Geodäten wie Harald Schuh schauen dabei aber nicht mehr aufs Meer, sondern in den Himmel.
Schuh: "Seit 2002 gibt es eine sehr erfolgreiche Mission namens Grace, wo wir zwei Satelliten haben, die die Erde regelmäßig umkreisen und es wird gemessen, der Abstand zwischen diesen beiden Satelliten.
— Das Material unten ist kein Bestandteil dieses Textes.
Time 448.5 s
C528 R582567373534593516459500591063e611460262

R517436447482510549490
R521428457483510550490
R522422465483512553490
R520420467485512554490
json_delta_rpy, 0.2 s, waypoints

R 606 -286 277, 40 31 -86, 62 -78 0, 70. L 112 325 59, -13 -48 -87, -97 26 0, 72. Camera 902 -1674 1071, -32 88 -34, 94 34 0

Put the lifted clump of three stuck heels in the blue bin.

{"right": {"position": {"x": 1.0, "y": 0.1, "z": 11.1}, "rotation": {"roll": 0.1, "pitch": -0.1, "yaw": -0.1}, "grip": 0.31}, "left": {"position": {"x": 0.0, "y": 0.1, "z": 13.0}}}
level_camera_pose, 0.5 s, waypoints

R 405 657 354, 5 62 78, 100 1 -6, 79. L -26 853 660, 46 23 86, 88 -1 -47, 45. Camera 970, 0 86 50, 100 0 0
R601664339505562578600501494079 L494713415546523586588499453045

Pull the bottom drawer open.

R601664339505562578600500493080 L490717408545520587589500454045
Der Abstand ist ungefähr 220 km und der variiert geringfügig aufgrund der unterschiedlichen Anziehung der beiden Satelliten durch die darunterliegenden Massen, also durch die Erdanziehung."
Das Ergebnis dieser Messung ist ein sogenanntes Geoid, eine Fläche einheitlicher Schwerkraft.
Schuh: "Das hängt ab von der unterschiedlichen Verteilung der Massen im Erdinneren, es hängt auch ab von Massen, die auf der Erde liegen, wie zum Beispiel Eismassen, und wenn die Weg schmelzen, dann verändert sich dadurch auch das Geoid um einen geringen Betrag."

Klimawandel kann nicht regional gemessen werden

Das Geoid ist kein kugelrunder Globus, sondern eine ziemliche ruppeliger Körper namens Potsdamer Kartoffel. Und die hat deutliche Hügel und Dellen. Indien zum Beispiel liegt 200 Meter tiefer als das benachbarte Indonesien. Ein Problem für den Schiffsverkehr und Langstreckenschwimmer?
Schuh: "Natürlich schwimmt man nicht bergauf, weil man auf der Wasseroberfläche schwimmt, und das Wasser richtet sich nach dem Geoid, richtet sich nach der Erdanziehung und das Geoid ist eine Fläche gleicher Erdanziehung."
Sozusagen ein virtueller globaler Ozean um die gesamte Erde. Seine Form ist objektiv messbar, an welcher Stelle man ihn aber an den realen Ozean anpasst, das bleibt eine Frage der Festlegung. Derzeit ist da wieder der alte Pegel von Amsterdam im Gespräch. Wobei durchaus nicht alle davon überzeugt sind, dass ein globales Höhensystem notwendig ist. Der virtuelle Meeresspiegel des Geoids liegt in manchen Städten mehrere Meter über den Köpfen der Menschen. Das ist zwar mathematisch egal, für die alltägliche Arbeit der Architekten und Stadtplaner aber nicht besonders praktisch. Und die Praxis entscheidet, ob sich ein Höhenstandard wie das Geoid durchsetzt, betont Wilko von Hardenberg.
Von Hardenberg: "Die Frage ist ob es nützlich ist, ob es nützlich bleiben wird. Ob wir in zehn Jahren noch dieselbe politische Aussicht haben, ob uns immer noch dieser Punkt interessiert oder ob die Probleme die das Anthropozän bringt nicht lokal so viel gravierender sind, das viel Interesse verliert im globalen, weil uns wirklich die Änderung des Meeresspiegel in dieser gewissen Bucht interessieren zum Beispiel Hafen Hamburg oder Bremerhaven."
Für den globalen Klimawandel bleibt eine globale Messlatte aber wichtig. Ursprünglich ging es bei der Festlegung des mittleren Meeresspiegels um die Arbeit an Land, inzwischen nimmt man damit wieder das Meer selbst in den Blick.
Von Hardenberg: "Heute wenn man von level of the sea spricht, wenn man von Meereshöhe spricht, spricht man von Klimawandel, Anthropozän, Änderung der Welt durch die Hand des Menschen und immer weniger vom Höhendatum."